1st June 2007
Appeal Without Remand
The creation of the WTO dispute settlement system has been called a major achievement by observers and its importance has been echoed from all sides of the multilateral trading system. The Dispute Settlement Understanding (DSU), the agreement that governs the WTO dispute settlement mechanism, seeks to ensure an improved prospect of compliance, given its provisions on compensation and retaliation, and thus constitutes a central element in providing security and predictability to the multilateral trade system.
With more constraining procedures, and a fast-growing jurisprudence, the dispute settlement system has, however, become significantly more legalized and consequently more complex. This, in turn, has raised the demands on the capacity of Member countries interested in engaging the system to protect or advance their trade rights and objectives. While developing countries’ participation in trade disputes has increased tremendously since the time of the GATT, most disputes are still confined to a small number of ‘usual suspects’ – countries such as the US, the EC, Canada, Brazil, India, Mexico, Korea, Japan, Thailand and Argentina. So far, 76% of all WTO disputes have been launched among this group of Members. This begs the question of engagement of other Members, and in particular of developing countries which may be facing undue trade restrictions.
Various reasons have been propounded for this lack of active engagement for the majority of the Membership. These include, a lack of awareness of WTO rights and obligations; inadequate coordination between government and private sector; capacity constraints in monitoring export trends, identifying existence of undue trade barriers and feasibility of legal challenge; financial and human resources constraints in lodging disputes, and often a lack of political will - the ‘fear factor’ - i.e., that trade preferences or other forms of assistance will be withdrawn, or some form of retaliatory action will be taken, if developing countries pursue cases against certain major trading partners. While many of these constraints need to be addressed at the national level, the current review process of the DSU also offers a potential avenue to improve the functioning of the DSU. In this respect, the absence of a remand procedure has often been highlighted as one of the areas where the system could be improved.

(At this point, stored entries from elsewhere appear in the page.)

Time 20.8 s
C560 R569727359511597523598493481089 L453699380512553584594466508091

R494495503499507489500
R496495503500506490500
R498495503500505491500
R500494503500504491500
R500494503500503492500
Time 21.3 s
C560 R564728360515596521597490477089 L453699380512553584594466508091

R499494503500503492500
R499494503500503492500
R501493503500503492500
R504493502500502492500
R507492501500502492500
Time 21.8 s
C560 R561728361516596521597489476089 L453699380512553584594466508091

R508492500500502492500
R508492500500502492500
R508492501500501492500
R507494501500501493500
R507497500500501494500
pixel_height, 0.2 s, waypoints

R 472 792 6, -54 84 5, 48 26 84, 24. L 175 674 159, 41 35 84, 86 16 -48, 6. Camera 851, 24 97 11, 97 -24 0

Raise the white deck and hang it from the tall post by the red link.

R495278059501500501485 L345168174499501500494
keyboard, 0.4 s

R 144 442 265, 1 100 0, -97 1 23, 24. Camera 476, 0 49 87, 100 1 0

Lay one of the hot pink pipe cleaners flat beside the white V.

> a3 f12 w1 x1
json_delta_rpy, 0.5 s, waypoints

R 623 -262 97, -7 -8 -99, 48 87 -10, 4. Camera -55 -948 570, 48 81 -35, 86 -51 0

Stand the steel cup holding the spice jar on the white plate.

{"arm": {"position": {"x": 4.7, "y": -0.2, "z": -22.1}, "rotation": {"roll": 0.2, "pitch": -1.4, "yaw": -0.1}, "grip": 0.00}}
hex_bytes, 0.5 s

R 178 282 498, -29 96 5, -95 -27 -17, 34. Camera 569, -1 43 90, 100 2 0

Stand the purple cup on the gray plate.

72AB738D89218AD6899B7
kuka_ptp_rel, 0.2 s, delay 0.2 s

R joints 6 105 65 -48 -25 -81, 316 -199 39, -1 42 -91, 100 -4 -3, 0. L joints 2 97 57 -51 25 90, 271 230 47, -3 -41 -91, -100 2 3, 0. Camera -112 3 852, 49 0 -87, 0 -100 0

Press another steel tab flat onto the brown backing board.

Imagine, for instance, a poor developing country that mustered the political courage and financial resources to file a WTO complaint. While a WTO panel initially decides against it, on appeal, the Appellate Body reverses the panel ruling but, decides that it cannot come to any conclusion because of gaps in the panel’s factual record. So, after on average, one and a half years of litigation, the Member country ends up with an empty bag. This scenario can, and has, played out in the WTO arguably because of a design flaw in the DSU: the Appellate Body does not have the mandate to decide on factual questions, which sometimes means it cannot complete the analysis and resolution of a case. Yet, at the same time, the Appellate Body cannot remand a case back to the original panel, which sometimes forces a complainant to re-file a case from scratch. Consequently, in a growing number of disputes the Appellate Body has left parts of cases, or, on some occasions, entire cases, unresolved. The absence of a remand procedure can force developing country complainants to go through two full proceedings before they achieve a result. Given time and resource constraints, such re-filings subsequent to the Appellate Body finding that it “cannot complete the analysis” may simply be excluded as the money and or human resources may simply not be available for a second round of consultations, panel proceedings and Appellate Body hearings.
The study examines the origins and extent of this “design flaw” and offers possible solutions to alleviate the problem, either through a formal amendment of the Dispute Settlement Understanding (DSU) and/or practices that do not require DSU amendment. The study argues that WTO dispute settlement needs an explicit remand process because of, firstly, the increasing legal and, especially, factual complexity of trade disputes and, secondly, to save the time, resources and other costs involved in a complete re-filing of a dispute in a system without remand. Four remand (or “referral”) proposals are currently on the table of the ongoing DSU review negotiations. The study, in analyzing these, proposes to expand remand to also include cases where the Appellate Body cannot complete the analysis on grounds relating to due process. Moreover, it proposes to put the right to seek remand solely in the hands of complainants. In the author’s view, complainants are the rightful party which benefit from completing the analysis. To give defendants the right to ask for a remand risks exposing the mechanism to delaying tactics.
The study concludes with an alternative solution to address the remand problem, combining, firstly, reducing the margin for judicial economy by panels; secondly, better rules and more scope for the Appellate Body itself to complete the analysis; and thirdly, an expedited remand process bearing in mind the preferences expressed by WTO Members and the lessons learnt in domestic and international appeal and remand systems.
This paper is produced under ICTSD’s research and dialogue program on Dispute Settlement and Legal Aspects of International Trade which aims to explore realistic strategies to maximize developing countries’ capability to engage international dispute settlement systems to defend their trade interest and sustainable development objectives. The author is Joost Pauwelyn, Professor of Law at Duke University, Durham, North Carolina.
We hope you will find this study a useful contribution to the debate on whether a remand procedure should indeed be incorporated into the WTO Dispute Settlement Understanding and, if so, the form such a mechanism should take.